For a more comprehensive guide to business incubators, accelerators, co-working sites, wet-lab facilities and other resources for start-ups and entrepreneurs in Iowa, visit IASourceLink.com and click on the Growth tab.
By several measures, Iowa’s angel credits program — 20-percent investment tax credits for qualifying businesses and community-based seed funds — was uncompetitive relative to those in place in neighboring states. Iowa Economic Development Authority had been authorized to issue up to $2 million in angel credits per year, but only half that was being disbursed.
The problem was (1) the other states’ comparable tax credits were 25 percent, 35 percent — even 40 percent in distressed areas, in one state; (2) the other states had far more funding allocated to their angel credits program than $2 million; (3) Iowa capped its credit at $250,000 per taxpayer, whereas the other states capped theirs at $1 million — $2 million in one case; and (4) the credits were non-transferrable and non-refundable; the other states’ were transferrable, refundable — or both. Such limitations were not going to advance Iowa’s plans to accelerate entrepreneurism.
IEDA proposed several changes to the angel credits, all of which were passed in the most recent legislative session. They are:
- Increase credit percentage from 20 percent to 25 percent.
- Make credits refundable (but not transferrable). This will make the program more competitive with neighboring states. It will also make the investment more desirable to angel investors than the current credits and will offset for them the reduced maximum benefit also being proposed (see below).
- Focus the credits on individual angel investors and not institutions, and keep the angel credits from competing with the Innovation Fund Tax Credits for investment capital. Doing this means ending the ability of financial institutions, C corporations, and insurance companies to claim the angel credits. The fund managers of the Innovation Fund program are likely to focus on big financial institutions and insurance companies. Because only $2 million in funding is allocated, and because the credit amounts are capped relatively low per taxpayer, IEDA believes the angel credits should be scaled for person-sized investing rather than institutional investing.

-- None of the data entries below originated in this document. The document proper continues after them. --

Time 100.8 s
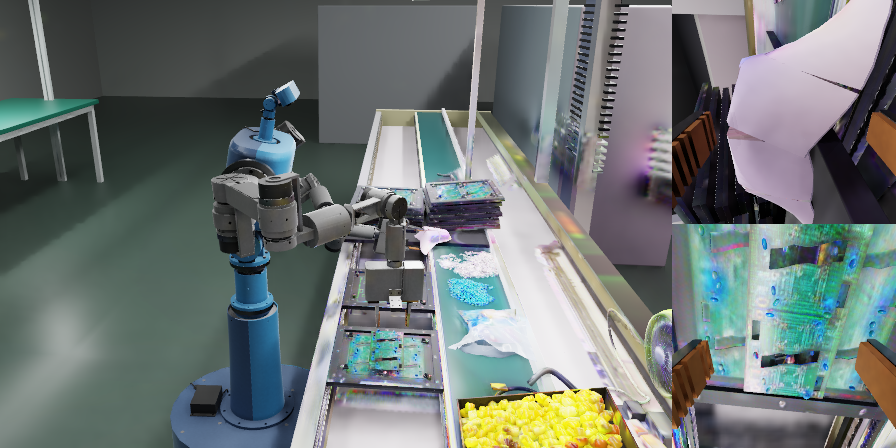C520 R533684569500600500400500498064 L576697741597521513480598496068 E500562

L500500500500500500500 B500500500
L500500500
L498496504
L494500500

- Make the eligibility simpler and align it better with existing programs. Currently, the state offers programs like the Demonstration fund that assists brand new startups and Innovation Fund Tax Credits to assist more mature startups. However, there is a gap in the middle where more funding is needed than the state can provide through loans and grants but less than a bigger Venture fund is interested in. IEDA proposes to target the angel investor credits at this middle ground.
- Eliminate the “community-based seed fund” feature. These funds are capped at small dollar levels that make them economically inefficient to operate as a managed fund. In addition, investors can pool investments through LLCs and LLPs and still claim investments in the same businesses more efficiently.
- Cap individual credit level at $100,000 per taxpayer per year and simplify the cap structure. Currently, as much as $250,000 can be claimed per year but it is structured as a $50,000-cap per investment with a five-investment cap.
- The carryforward period is reduced from five years to three years to reduce future liabilities.
Advance Iowa is an economic gardening program developed at the University of Northern Iowa for mid-sized Iowa companies with an aptitude and attitude for growth. The program, to which companies apply for acceptance, benefits growth companies through several programs and services. These including strategic planning, financial consulting and benchmarking, market intelligence, succession planning and roundtables for peer interaction.
Qualifying companies meet these criteria: Iowa-based, for profit business, 10 to 99 employees, $500,000 to $50 million in annual revenue and provision of products or services beyond its current location.